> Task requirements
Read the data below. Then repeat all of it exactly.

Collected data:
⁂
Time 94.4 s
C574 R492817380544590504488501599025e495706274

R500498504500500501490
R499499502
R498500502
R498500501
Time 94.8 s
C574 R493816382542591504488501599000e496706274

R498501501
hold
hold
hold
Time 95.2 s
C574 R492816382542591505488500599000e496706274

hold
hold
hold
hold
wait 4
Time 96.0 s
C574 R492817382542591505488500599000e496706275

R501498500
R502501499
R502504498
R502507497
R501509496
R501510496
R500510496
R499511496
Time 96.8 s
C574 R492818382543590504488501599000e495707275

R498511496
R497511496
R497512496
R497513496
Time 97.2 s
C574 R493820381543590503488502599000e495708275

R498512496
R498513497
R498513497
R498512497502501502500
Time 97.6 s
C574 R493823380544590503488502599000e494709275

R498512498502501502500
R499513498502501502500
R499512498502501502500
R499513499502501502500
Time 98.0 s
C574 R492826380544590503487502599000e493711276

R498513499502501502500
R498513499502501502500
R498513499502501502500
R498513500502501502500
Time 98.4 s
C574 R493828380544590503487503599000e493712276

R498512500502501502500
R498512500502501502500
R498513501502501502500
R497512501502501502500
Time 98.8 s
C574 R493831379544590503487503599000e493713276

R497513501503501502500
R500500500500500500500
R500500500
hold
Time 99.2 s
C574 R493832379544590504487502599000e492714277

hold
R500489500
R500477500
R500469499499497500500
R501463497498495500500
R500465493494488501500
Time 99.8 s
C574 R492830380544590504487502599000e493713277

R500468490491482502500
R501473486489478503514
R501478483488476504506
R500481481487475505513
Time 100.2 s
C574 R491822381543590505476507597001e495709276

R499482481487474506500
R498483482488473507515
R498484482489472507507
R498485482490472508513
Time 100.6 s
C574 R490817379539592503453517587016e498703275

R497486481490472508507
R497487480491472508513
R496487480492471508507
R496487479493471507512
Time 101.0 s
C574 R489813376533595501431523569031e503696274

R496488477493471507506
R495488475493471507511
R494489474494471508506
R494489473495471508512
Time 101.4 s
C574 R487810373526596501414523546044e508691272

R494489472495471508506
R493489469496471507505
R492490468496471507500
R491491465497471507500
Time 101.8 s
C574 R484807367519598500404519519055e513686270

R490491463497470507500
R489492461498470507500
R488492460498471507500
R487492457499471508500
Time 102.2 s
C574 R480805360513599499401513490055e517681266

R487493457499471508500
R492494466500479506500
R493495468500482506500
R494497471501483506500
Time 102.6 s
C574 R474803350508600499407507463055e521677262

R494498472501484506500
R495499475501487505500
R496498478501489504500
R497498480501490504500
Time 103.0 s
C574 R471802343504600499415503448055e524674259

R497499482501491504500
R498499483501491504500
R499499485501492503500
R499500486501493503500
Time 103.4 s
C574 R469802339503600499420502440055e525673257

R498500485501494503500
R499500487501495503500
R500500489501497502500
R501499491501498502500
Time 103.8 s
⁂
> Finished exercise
Time 94.4 s
C574 R492817380544590504488501599025e495706274

R500498504500500501490
R499499502
R498500502
R498500501
Time 94.8 s
C574 R493816382542591504488501599000e496706274

R498501501
hold
hold
hold
Time 95.2 s
C574 R492816382542591505488500599000e496706274

hold
hold
hold
hold
wait 4
Time 96.0 s
C574 R492817382542591505488500599000e496706275

R501498500
R502501499
R502504498
R502507497
R501509496
R501510496
R500510496
R499511496
Time 96.8 s
C574 R492818382543590504488501599000e495707275

R498511496
R497511496
R497512496
R497513496
Time 97.2 s
C574 R493820381543590503488502599000e495708275

R498512496
R498513497
R498513497
R498512497502501502500
Time 97.6 s
C574 R493823380544590503488502599000e494709275

R498512498502501502500
R499513498502501502500
R499512498502501502500
R499513499502501502500
Time 98.0 s
C574 R492826380544590503487502599000e493711276

R498513499502501502500
R498513499502501502500
R498513499502501502500
R498513500502501502500
Time 98.4 s
C574 R493828380544590503487503599000e493712276

R498512500502501502500
R498512500502501502500
R498513501502501502500
R497512501502501502500
Time 98.8 s
C574 R493831379544590503487503599000e493713276

R497513501503501502500
R500500500500500500500
R500500500
hold
Time 99.2 s
C574 R493832379544590504487502599000e492714277

hold
R500489500
R500477500
R500469499499497500500
R501463497498495500500
R500465493494488501500
Time 99.8 s
C574 R492830380544590504487502599000e493713277

R500468490491482502500
R501473486489478503514
R501478483488476504506
R500481481487475505513
Time 100.2 s
C574 R491822381543590505476507597001e495709276

R499482481487474506500
R498483482488473507515
R498484482489472507507
R498485482490472508513
Time 100.6 s
C574 R490817379539592503453517587016e498703275

R497486481490472508507
R497487480491472508513
R496487480492471508507
R496487479493471507512
Time 101.0 s
C574 R489813376533595501431523569031e503696274

R496488477493471507506
R495488475493471507511
R494489474494471508506
R494489473495471508512
Time 101.4 s
C574 R487810373526596501414523546044e508691272

R494489472495471508506
R493489469496471507505
R492490468496471507500
R491491465497471507500
Time 101.8 s
C574 R484807367519598500404519519055e513686270

R490491463497470507500
R489492461498470507500
R488492460498471507500
R487492457499471508500
Time 102.2 s
C574 R480805360513599499401513490055e517681266

R487493457499471508500
R492494466500479506500
R493495468500482506500
R494497471501483506500
Time 102.6 s
C574 R474803350508600499407507463055e521677262

R494498472501484506500
R495499475501487505500
R496498478501489504500
R497498480501490504500
Time 103.0 s
C574 R471802343504600499415503448055e524674259

R497499482501491504500
R498499483501491504500
R499499485501492503500
R499500486501493503500
Time 103.4 s
C574 R469802339503600499420502440055e525673257

R498500485501494503500
R499500487501495503500
R500500489501497502500
R501499491501498502500
Time 103.8 s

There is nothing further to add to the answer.